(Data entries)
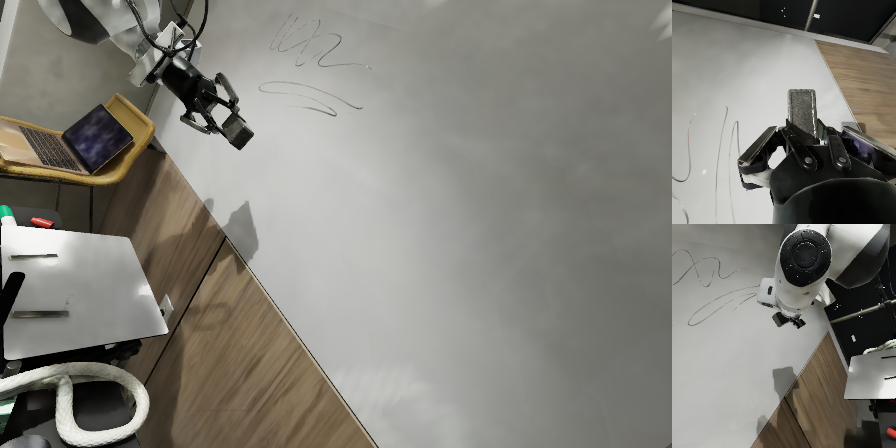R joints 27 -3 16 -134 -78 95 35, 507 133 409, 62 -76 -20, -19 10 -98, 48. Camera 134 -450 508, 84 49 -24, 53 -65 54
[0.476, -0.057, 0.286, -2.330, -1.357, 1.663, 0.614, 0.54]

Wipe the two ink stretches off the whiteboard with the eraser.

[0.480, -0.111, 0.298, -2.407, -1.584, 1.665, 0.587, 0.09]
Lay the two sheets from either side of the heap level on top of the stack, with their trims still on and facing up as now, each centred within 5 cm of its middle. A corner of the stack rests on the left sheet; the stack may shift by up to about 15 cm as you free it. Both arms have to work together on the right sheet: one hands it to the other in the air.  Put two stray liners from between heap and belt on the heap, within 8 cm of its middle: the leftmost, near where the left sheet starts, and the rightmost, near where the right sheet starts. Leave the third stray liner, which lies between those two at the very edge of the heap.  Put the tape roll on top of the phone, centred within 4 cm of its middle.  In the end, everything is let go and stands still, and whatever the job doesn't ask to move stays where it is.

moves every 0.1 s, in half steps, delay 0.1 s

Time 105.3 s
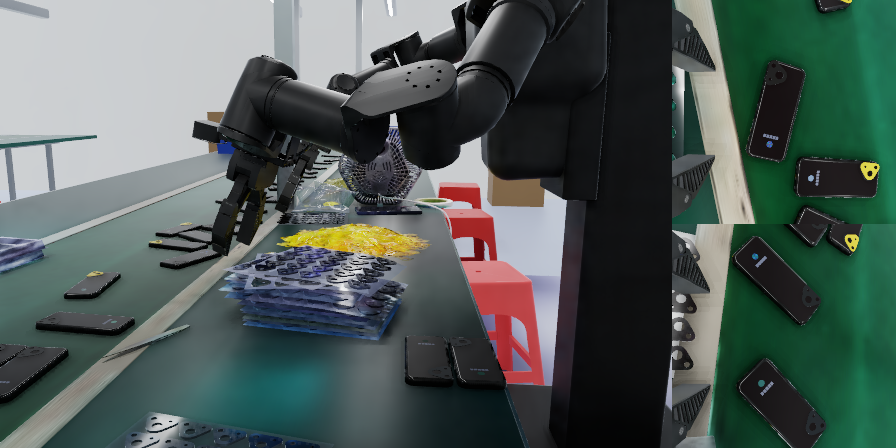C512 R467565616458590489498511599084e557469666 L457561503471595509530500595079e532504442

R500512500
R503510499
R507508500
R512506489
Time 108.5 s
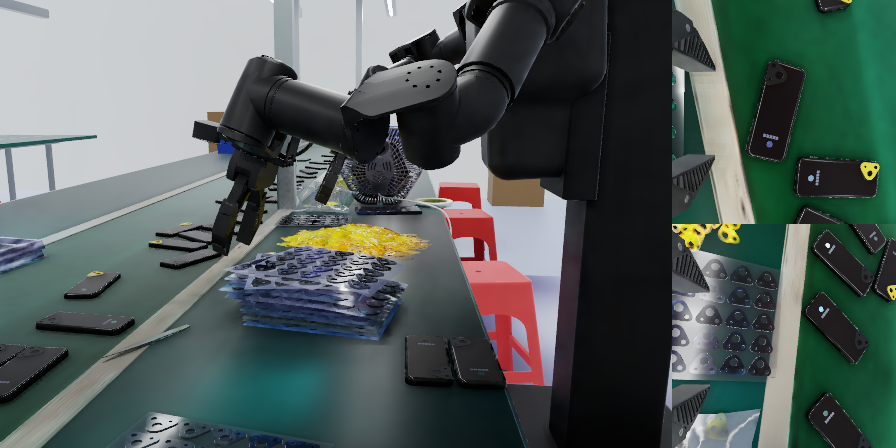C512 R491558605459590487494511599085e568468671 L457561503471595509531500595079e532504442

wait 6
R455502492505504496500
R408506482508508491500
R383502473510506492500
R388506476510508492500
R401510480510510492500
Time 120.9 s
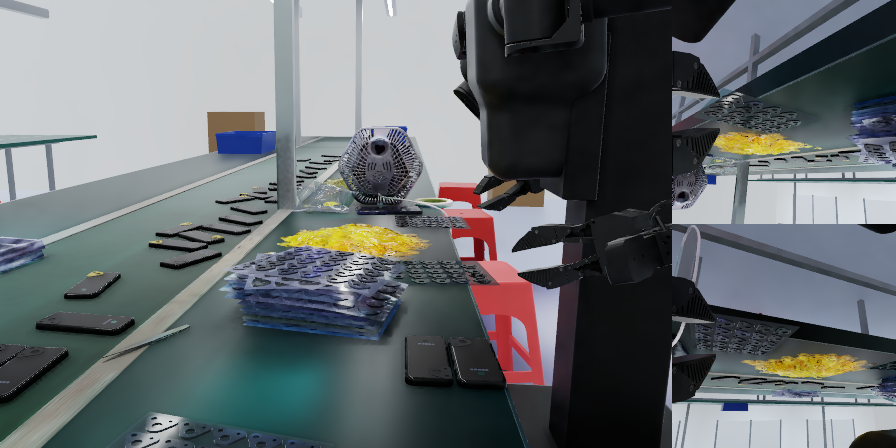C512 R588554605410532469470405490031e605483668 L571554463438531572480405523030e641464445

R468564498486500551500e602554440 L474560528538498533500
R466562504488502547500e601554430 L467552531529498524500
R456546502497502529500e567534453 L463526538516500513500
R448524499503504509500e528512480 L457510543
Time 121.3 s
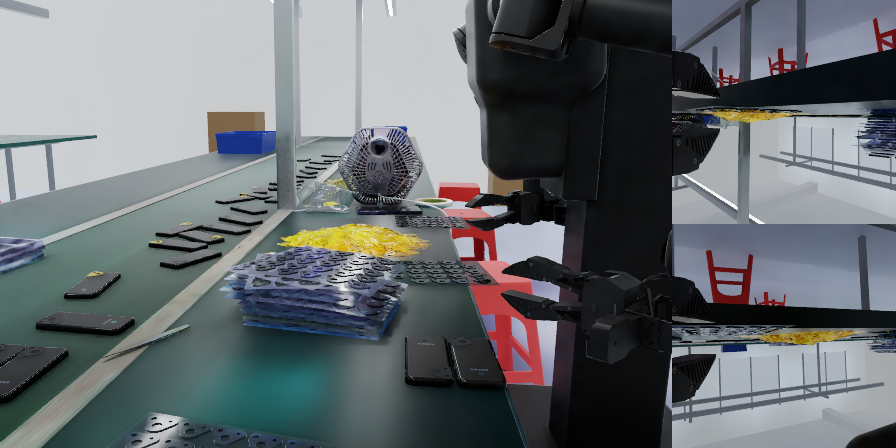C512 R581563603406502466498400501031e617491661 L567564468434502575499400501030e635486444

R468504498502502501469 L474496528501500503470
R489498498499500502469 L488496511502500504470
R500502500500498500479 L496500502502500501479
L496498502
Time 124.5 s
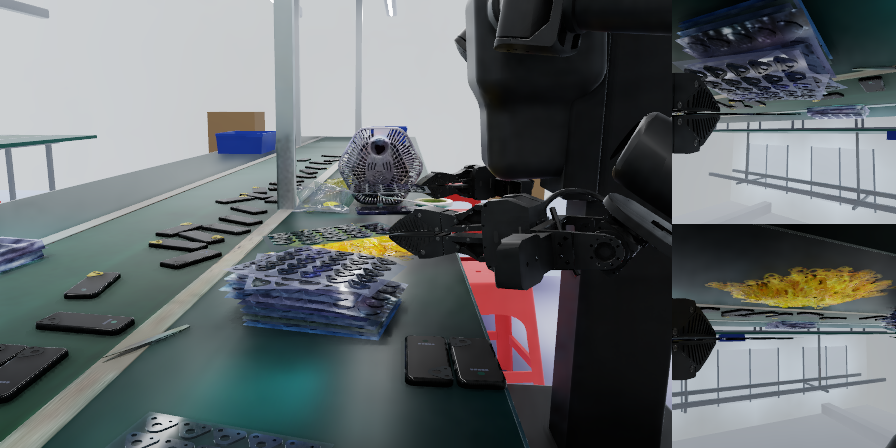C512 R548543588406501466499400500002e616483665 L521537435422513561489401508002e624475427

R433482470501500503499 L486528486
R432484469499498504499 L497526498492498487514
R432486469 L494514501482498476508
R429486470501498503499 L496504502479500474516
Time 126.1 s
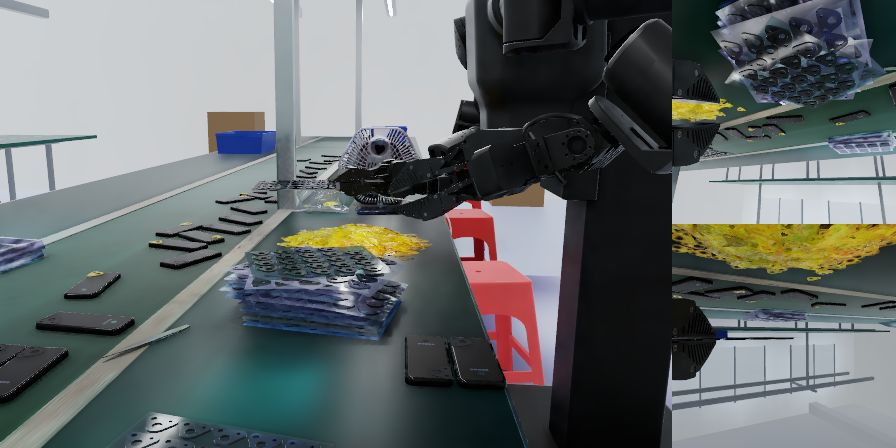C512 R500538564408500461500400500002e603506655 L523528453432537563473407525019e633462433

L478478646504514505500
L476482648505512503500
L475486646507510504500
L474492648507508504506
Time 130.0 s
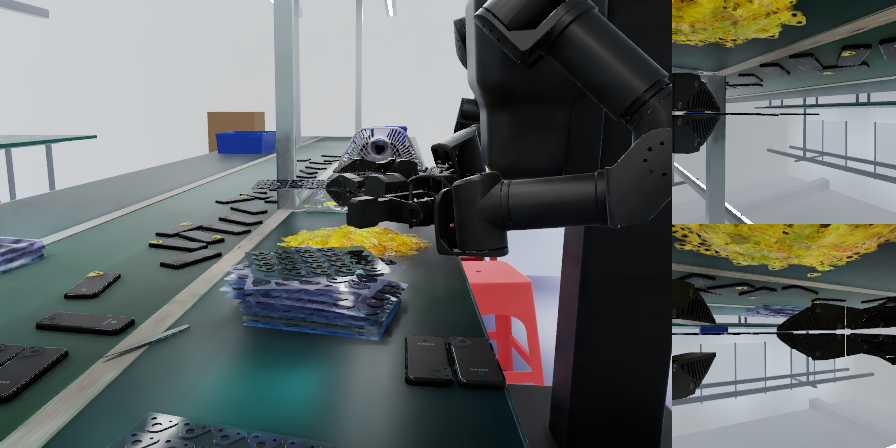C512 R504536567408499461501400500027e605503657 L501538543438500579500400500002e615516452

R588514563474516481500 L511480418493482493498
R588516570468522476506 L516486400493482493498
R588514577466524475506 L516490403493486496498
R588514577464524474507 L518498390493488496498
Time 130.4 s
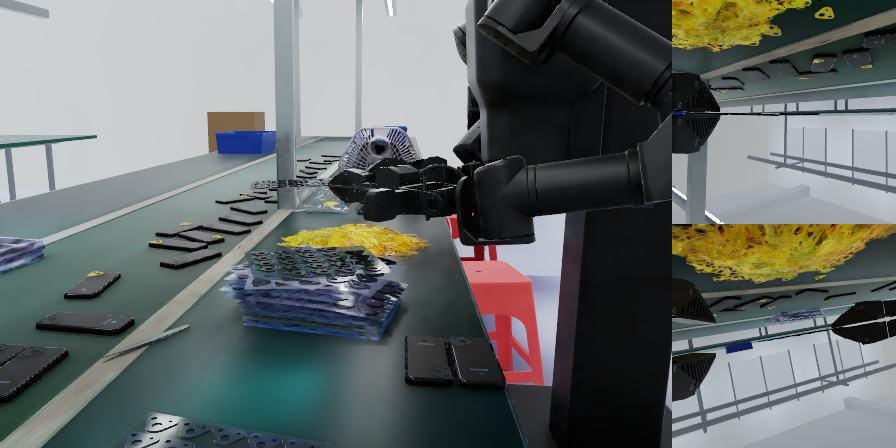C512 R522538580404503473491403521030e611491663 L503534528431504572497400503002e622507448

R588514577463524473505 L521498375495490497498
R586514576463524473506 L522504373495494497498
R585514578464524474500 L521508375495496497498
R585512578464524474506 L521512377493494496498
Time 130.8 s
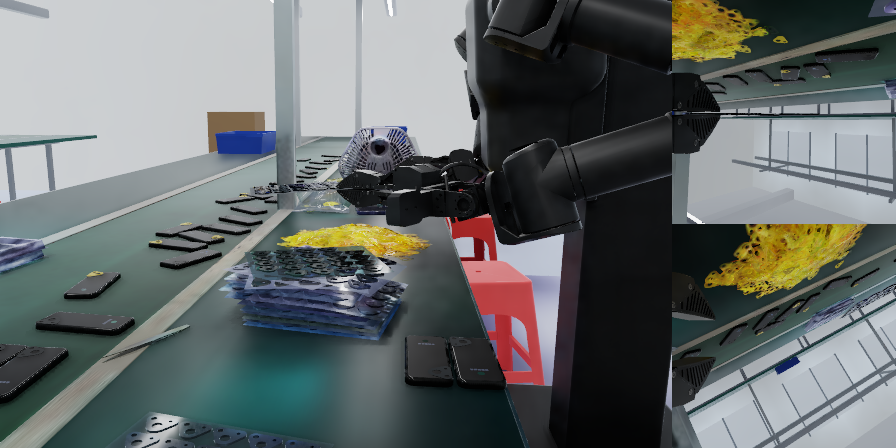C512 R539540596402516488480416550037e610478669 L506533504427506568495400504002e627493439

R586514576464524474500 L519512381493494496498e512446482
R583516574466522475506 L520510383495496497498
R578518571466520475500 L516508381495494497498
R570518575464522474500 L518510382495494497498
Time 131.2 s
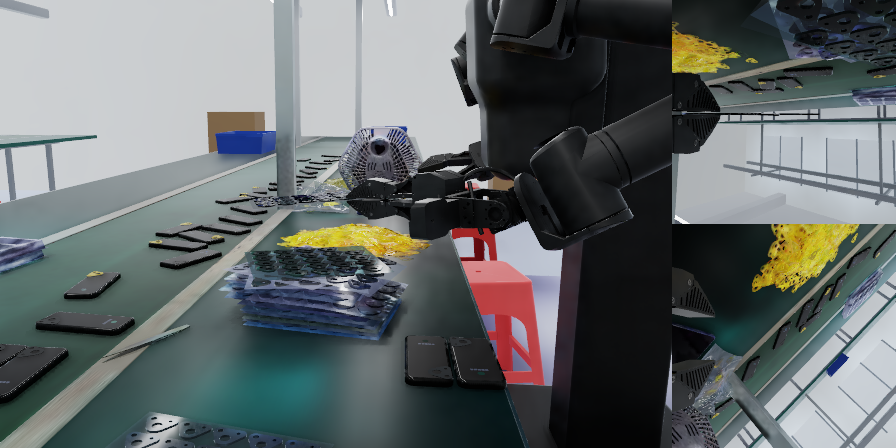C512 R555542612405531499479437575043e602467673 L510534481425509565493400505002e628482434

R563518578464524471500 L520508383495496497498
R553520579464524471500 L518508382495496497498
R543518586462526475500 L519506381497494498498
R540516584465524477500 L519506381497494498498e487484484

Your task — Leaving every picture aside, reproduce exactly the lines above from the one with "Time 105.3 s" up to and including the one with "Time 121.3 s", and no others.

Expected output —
Time 105.3 s
C512 R467565616458590489498511599084e557469666 L457561503471595509530500595079e532504442

R500512500
R503510499
R507508500
R512506489
Time 108.5 s
C512 R491558605459590487494511599085e568468671 L457561503471595509531500595079e532504442

wait 6
R455502492505504496500
R408506482508508491500
R383502473510506492500
R388506476510508492500
R401510480510510492500
Time 120.9 s
C512 R588554605410532469470405490031e605483668 L571554463438531572480405523030e641464445

R468564498486500551500e602554440 L474560528538498533500
R466562504488502547500e601554430 L467552531529498524500
R456546502497502529500e567534453 L463526538516500513500
R448524499503504509500e528512480 L457510543
Time 121.3 s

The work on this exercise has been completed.